My "I" is constantly changing (perhaps this is merely AD/HD): overdetermined nexus of cultural forces emanating from several continents: skeptical of all Truths and seeker of the truth: iconoclast by enculturation, brain chemistry, and, perhaps, choice: perpetually perplexed, particularly about why we exist/ as the manifestation of overdetermined forces whose existence (and nature) is not as solid (or simplistic) as we would like.

Wednesday, March 09, 2005

Richard L. Brinkman, Cultural Economics

I just found out this morning that Richard L. Brinkman is retiring. He was the professor at Portland State University who convinced me to pursue graduate work in economics. "This is your opportunity to be in on the early development of a new science." Brinkman taught at PSU for over 40 years and published his magnum opus, Cultural Economics, in 1981 (my last year at PSU and as CEO of Thunder & Visions [I had graduated with a double major in 1979 and in 1980-1981 was taking grad courses and teaching Philosophy of Economics in the Philosophy Department and Economic Development in the Caribbean in the Black Studies Department, in addition to the work we were doing in Thunder & Visions] and the same year I entered the graduate program in economics at the University of Massachusetts, Amherst).
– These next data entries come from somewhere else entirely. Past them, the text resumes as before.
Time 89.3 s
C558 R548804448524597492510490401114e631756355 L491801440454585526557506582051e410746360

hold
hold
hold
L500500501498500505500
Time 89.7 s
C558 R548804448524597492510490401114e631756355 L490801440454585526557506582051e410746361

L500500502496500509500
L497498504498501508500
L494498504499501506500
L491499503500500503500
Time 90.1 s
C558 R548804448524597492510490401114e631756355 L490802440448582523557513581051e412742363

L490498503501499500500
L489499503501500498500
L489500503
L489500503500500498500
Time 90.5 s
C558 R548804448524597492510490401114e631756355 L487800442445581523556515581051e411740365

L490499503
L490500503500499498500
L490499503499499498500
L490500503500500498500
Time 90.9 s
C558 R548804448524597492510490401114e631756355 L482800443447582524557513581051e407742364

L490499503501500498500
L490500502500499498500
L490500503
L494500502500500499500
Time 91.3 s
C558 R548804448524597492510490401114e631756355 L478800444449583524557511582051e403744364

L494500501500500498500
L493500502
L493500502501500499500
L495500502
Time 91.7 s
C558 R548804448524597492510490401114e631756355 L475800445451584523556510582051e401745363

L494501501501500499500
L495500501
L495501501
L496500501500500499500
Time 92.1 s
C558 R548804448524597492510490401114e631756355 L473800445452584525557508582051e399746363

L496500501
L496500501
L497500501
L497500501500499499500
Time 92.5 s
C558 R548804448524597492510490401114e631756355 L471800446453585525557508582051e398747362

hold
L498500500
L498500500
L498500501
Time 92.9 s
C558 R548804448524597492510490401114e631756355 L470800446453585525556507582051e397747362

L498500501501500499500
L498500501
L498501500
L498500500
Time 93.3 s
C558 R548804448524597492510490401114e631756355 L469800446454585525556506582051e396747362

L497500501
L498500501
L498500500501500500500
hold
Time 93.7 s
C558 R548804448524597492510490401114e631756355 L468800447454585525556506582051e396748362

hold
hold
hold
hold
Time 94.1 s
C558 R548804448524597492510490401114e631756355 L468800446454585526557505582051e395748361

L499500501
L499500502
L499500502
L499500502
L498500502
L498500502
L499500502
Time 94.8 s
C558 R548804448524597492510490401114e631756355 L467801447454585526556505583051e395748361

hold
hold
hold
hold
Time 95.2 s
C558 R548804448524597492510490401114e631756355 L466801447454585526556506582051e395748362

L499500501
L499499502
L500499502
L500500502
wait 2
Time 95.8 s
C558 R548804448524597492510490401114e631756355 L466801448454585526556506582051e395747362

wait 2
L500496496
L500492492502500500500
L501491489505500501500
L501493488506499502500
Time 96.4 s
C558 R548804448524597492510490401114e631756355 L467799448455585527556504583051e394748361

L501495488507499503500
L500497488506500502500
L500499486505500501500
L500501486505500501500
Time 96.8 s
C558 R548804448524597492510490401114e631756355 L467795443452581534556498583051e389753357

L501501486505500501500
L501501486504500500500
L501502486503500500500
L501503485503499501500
Cultural Economics elaborated a new theory of economic development, grounded in a synthesis of ideas from economics, anthropology, sociology, and biology. It made use of prior work by such social scientists as Edward B. Tylor, Leslie A. White, William F. Ogburn, Simon Kuznets, and Thorstein Veblen. Brinkman's work is sui generis. Heterodox, yes, but, in many ways, it goes well beyond the scope of most heterodox work in economics or any of the other social sciences. It breaks down barriers in the social sciences that have, oddly, kept intellectual inventions and innovations in the various branches of the social sciences from cross-fertilization, cross disciplinary critiques, and working towards a unified knowledge of social change. I suspect that Brinkman will be another of those great thinkers who was so far ahead of his time that it will take major social transformations (and a great deal of time) before he is fully appreciated. This seems to be the way it works in the social sciences, in particular. This may be a consequence of the strong vested interests that some in the society have for blocking critical analysis of (and the posing of alternatives to) existing social relationships and institutions.

I recently met one of Brinkman's more recent students who is currently studying at UMass, Gul Unal, and was reminded, once again, of how powerful this man's effect on us can be. It's too bad that the next generation of students won't have the experience that Gul and I shared.